Tuesday, November 17, 2015

If There Were One Feature I Wish Bugzilla Had

Commentary::Performance
Audience::Entry
UUID: ddf3eae9-a84d-4083-987e-a84cf2ec8aec

It would involve track records. Specifically, there is no way to know how many bugs in Open Source software you have reported have never been assigned, and were simply closed due to End of Life (EOL), or what the track record of an assignee (who never addressed it, but simply closed EOL), closed but reopened due to a broken or incomplete fix, no communication whatsover from the assignee, etc.).

I have biases which you should probably be aware of.

  1. I weight communications issues more heavily than some do, because I am usually thinking in terms of security, and taking a sane approach to disclosure. This is often about how well communications works, and timeliness.
  2. Many bugs can fall into a security context, for reasons that may not be readily apparent. Failure of some Linux update mechanisms in terms of alerting on rpm.new/.save files is a pet peeve, as is maintaining performance.

This is about that second point -- maintaining performance. I have another bias there -- if I didn't do security, I would do perf. It's the next most interesting problem. The high-frequency trading community is running without firewalls. Some turn SELinux off not due to usability concerns, but because characterizing perf impacts is difficult. Some run Remote DMA over converged Ethernet (RoCE) for the performance pop without considering the security implications of bypassing defenses built into the kernel.

There are a lot of interesting behaviors out there, and not all are well-considered. The last thing we should be doing is making it difficult to easily explore the performance impacts of things we might recommend. That's a recipe for losing all credibility, and becoming part of the problem.

I've recently destroyed the lab (again), because 2016 is coming up fast, and I wanted a first cut on what the hardware budget should look like. One of the things I wanted to explore is the overhead of rapidly spawning a lot of processes. Likely the last time I would do such a thing, for a couple of reasons.

  1. Amazon AWS probably makes more financial sense than tearing up the lab, though reproducible research is a concern. But Amazon is only one vendor.
  2. 'a lot of processes' is subjective, and relevance is entirely dependent on your *aaS (Infrastucture, Platform, etc., as a Service), your existing or contemplated local/cloud/hybrid security posture, etc.

Given the large number of possible deployment scenarios in modern infrastructure, it would be really nice if even the basics of performance tools were reliable. Nicer still if one could have some confidence that 'bleeding edge' Linux distributions could give us a preview of coming attractions, as used to be the case. Sadly, this is much less the case than it used to be.

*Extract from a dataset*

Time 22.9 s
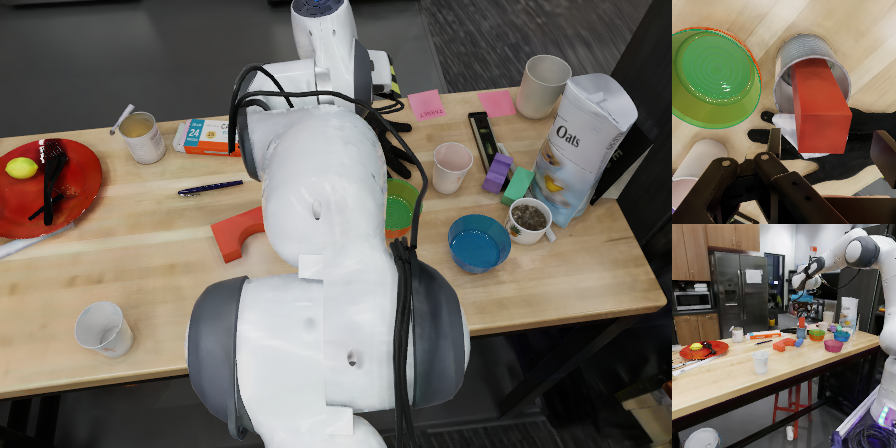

In the case of Fedora and the rest of the Red Hat family, it goes beyond default file systems. I could go on about that, but this is about performance testing. So, well past time that I circled back to https://bugzilla.redhat.com/process_bug.cgi (login required), and spawning processes. That submission, for those who do not have a Red Hat Bugzilla account, reads as follows.

Description of problem: /usr/bin/free -s fails for floating-point and integers.

Version-Release number of selected component (if applicable):
3.3.10-5

How reproducible: Always.

Steps to Reproduce:
1. /usr/bin/free -s 1
free: seconds argument `1' failed

2. /usr/bin/free -c 1
works

3. /usr/bin/free -s 1 -c 1
free: seconds argument `1' failed

4. /usr/bin/free -c 1 -s 1
works

Actual results: As above. Verified that c > 1 work, when -c works at all.

Expected results: Functional continuous results from /usr/bin/free, and agreement between man page and program output. From man:
-c, --count count
Display the result count times. Requires the -s option.
-s, --seconds seconds
Continuously display the result delay seconds apart. You may actually specify any floating point number for delay, usleep(3) is used for microsecond resolution delay times.

Currently, it is -s that requires -c. Which is perverse if one wants to use free as a rough and ready means of tracking memory usage as several processes are started, and the time required to do that is unknown. Nor should order of specifying -c and -s matter, which would be a usability bug.

Additional info: Discovered this while attempting to use '-s 0.1', and discovering that even integers did not work.